Citing the “grand promises” developed country partners have failed to fulfil, “in 2009, for instance, they made their now famous pledge to commit $100  billion per year in climate finance by 2020, which long remained elusive. In 2021, they promised to double their adaptation support, which they also have not delivered”.

Climate finance requires a minimum of $2.4 trillion of transformative grant-based investment and transfer of technology for climate adaptation and mitigation by 2030, said Fadhel Kaboub, an associate professor of economics and the president of the Global Institute for Sustainable Prosperity. “We are nowhere near that target at the end of COP28.”

Climate finance is a climate debt owed by the historic polluters of the Global North to Global South countries that are on the front lines of climate change. He said the Global North is refusing to pay its debt.

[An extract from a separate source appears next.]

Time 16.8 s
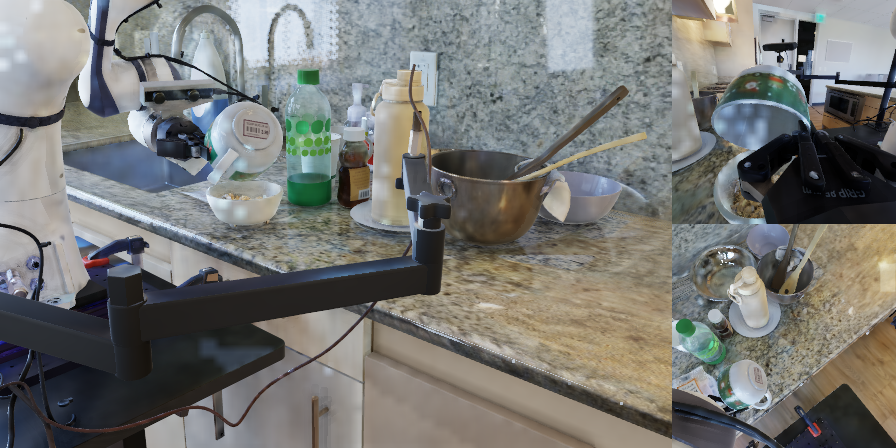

“If you owe me $100, you are supposed to pay me. Instead, you give me a $10 loan with conditionalities to control how I use my money. You give me another $10 in exchange for having control over my forests (aka carbon markets). You invest another $10 in green electricity that I must export to you on favourable terms. You outsource another $10 worth of low value-added manufacturing to produce cheap consumer goods for you.” None of this should count as climate finance. “It is a climate debt default greenwashed with neocolonial debt traps,” Kaboub said.

The latest text on the GGA is “utterly disappointing” and an “injustice” to people on the front line of the climate crisis, said Amy Giliam Thorp, an adaptation and resilience policy adviser at Kenyan-based think-tank Power Shift Africa

“Shockingly, the text is even weaker, more vague in many areas, and lacking in ambition to fast-track adaptation action,” she said. “There are no improvements in targets for thematic areas or the adaptation policy cycle, while concrete targets for an overarching global goal and means of implementation (like technology transfer, capacity building, and finance) are noticeably absent.” 

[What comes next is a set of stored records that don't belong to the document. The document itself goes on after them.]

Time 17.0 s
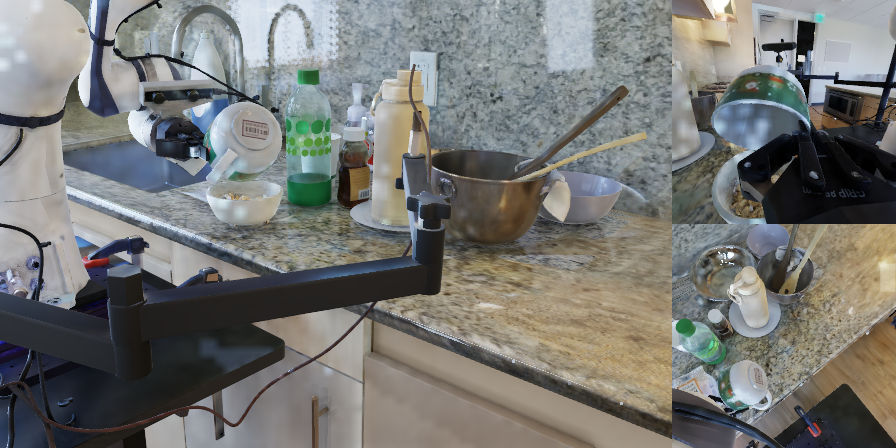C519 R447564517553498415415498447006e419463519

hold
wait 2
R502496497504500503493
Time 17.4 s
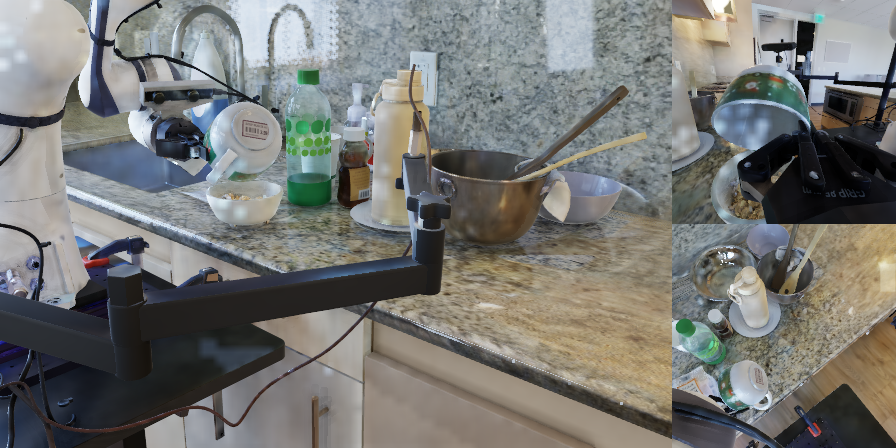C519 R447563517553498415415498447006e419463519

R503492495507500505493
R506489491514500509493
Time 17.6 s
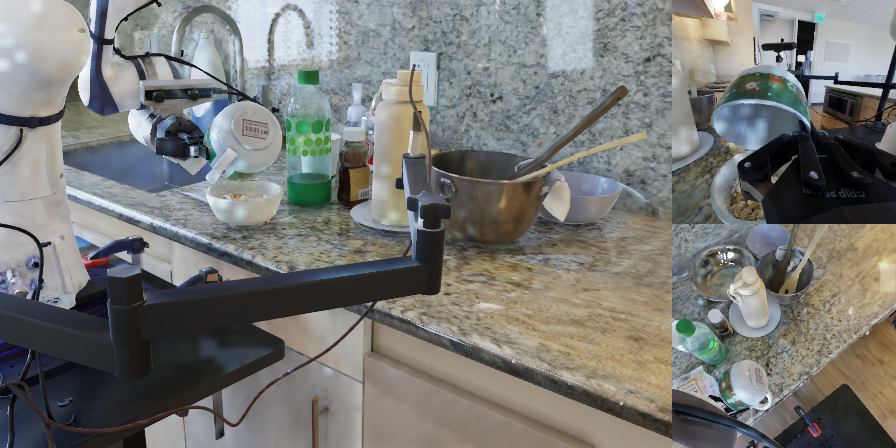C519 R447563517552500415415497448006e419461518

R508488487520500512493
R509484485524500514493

The resilience of African people and countries is “hanging by a thread”, yet developed nations — the United States, United Kingdom and European Union — have continued to block the inclusion of adequate support and finance for developing countries to bolster adaptation efforts.

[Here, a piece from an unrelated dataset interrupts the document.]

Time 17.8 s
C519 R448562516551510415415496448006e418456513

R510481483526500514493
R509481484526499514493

The negotiations and the latest iteration of the text is set to corrode trust between developed and developing nations. A framework focused on action without concrete targets, especially to support developing countries, is “pointless and toothless”.

Thorp said adaptation must be a priority for Africa because it is facing so many extreme weather events. “Without an ambitious GGA framework, particularly calling for finance, we’re not going to be able to address these issues. Our countries, our governments, and our people are having to deal with the consequences and the costs of those impacts already.”

That more than half of the finance the continent is receiving for adaptation is in the form of loans “is only making the debt situation of many African countries more onerous”. 

Africa’s group of climate negotiators conceptualised the GGA in 2013 and it was enshrined in the Paris Agreement in 2015. 

Thorp says this is something that’s often forgotten. “It’s actually the second goal of the Paris Agreement, which means it’s equally important. But what we’ve seen with COP28 is an emphasis on mitigation and a kind of sidelining of adaptation … and moving straight to commitments and pledges on loss and damage.”

COP28 began with a historic agreement on a loss and damage fund to help developing countries cope with the effects of climate change and initial financial commitments worth millions of dollars were made.

Thorp said the failure to secure an ambitious GGA framework, which includes clear time-bound and measurable targets for the overarching global goal and clear strong language on the means of implementation, “would really mark this COP as a huge disappointment and failure for the Global South”.

While it’s “fantastic” that loss and damage was agreed to on the first day of COP28, “those commitments are still in the millions and not in the billions, which is what we need”. 

“If we don’t have adaptation in place, losses and damages are only going to escalate.”